Africa’s economic growth stands to rebound not unless we manage crisis

21Jul 2020
Editor
The Guardian
Africa’s economic growth stands to rebound not unless we manage crisis

Extreme poverty, deep poverty, abject poverty, absolute poverty, destitution, or penury, was defined by the United Nations (UN) in its 1995 report of the World Summit for Social Development as "a condition characterized by severe deprivation of basic human needs, including food,-

-safe drinking water, sanitation facilities, health, shelter, education and information. It depends not only on income but also on access to services." Historically, other definitions have been proposed within the United Nations.

In 2018, extreme poverty widely refers to an income below the international poverty line of $1.90 per day (in 2011 prices, equivalent to $2.16 in 2019), set by the World Bank. In October 2015, the World Bank updated the international poverty line, a global absolute minimum, to $1.90 a day.  This is the equivalent of $1.00 a day in 1996 US prices, hence the widely used expression "living on less than a dollar a day". The vast majority of those in extreme poverty reside in south Asia, sub-Saharan Africa, the West Indies, East Asia, and the Pacific. As of 2018, it is estimated that the country with the most people living in extreme poverty is Nigeria, at 86 million.  

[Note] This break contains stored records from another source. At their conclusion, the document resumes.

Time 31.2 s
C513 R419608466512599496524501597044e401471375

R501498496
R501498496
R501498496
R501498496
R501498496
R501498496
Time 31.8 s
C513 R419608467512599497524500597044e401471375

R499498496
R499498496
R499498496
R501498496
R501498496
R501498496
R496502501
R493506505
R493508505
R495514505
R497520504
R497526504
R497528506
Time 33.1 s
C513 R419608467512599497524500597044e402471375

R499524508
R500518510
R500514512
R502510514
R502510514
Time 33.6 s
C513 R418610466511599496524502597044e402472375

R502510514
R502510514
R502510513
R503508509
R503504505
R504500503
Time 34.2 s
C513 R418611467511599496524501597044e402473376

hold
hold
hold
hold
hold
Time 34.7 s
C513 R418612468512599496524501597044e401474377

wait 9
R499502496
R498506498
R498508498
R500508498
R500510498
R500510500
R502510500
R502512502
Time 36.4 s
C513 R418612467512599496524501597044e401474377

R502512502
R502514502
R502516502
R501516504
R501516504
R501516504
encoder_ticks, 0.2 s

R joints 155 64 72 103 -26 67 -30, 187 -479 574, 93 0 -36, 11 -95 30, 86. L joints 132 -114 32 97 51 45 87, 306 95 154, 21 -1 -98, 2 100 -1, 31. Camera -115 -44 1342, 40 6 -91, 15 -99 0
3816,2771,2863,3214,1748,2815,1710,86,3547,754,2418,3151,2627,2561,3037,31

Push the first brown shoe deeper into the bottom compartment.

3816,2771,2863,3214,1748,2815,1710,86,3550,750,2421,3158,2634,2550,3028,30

In the past, the vast majority of the world population lived in conditions of extreme poverty.  The percentage of the global population living in absolute poverty fell from over 80 per cent in 1800 to 20 per cent by 2015. According to United Nations estimates, in 2015 roughly 734 million people or 10 per cent remained under those conditions.[12] The number had previously been measured as 1.9 billion in 1990, and 1.2 billion in 2008. Despite the significant number of individuals still below the international poverty line, these figures represent significant progress for the international community, as they reflect a decrease of more than one billion people over 15 years.  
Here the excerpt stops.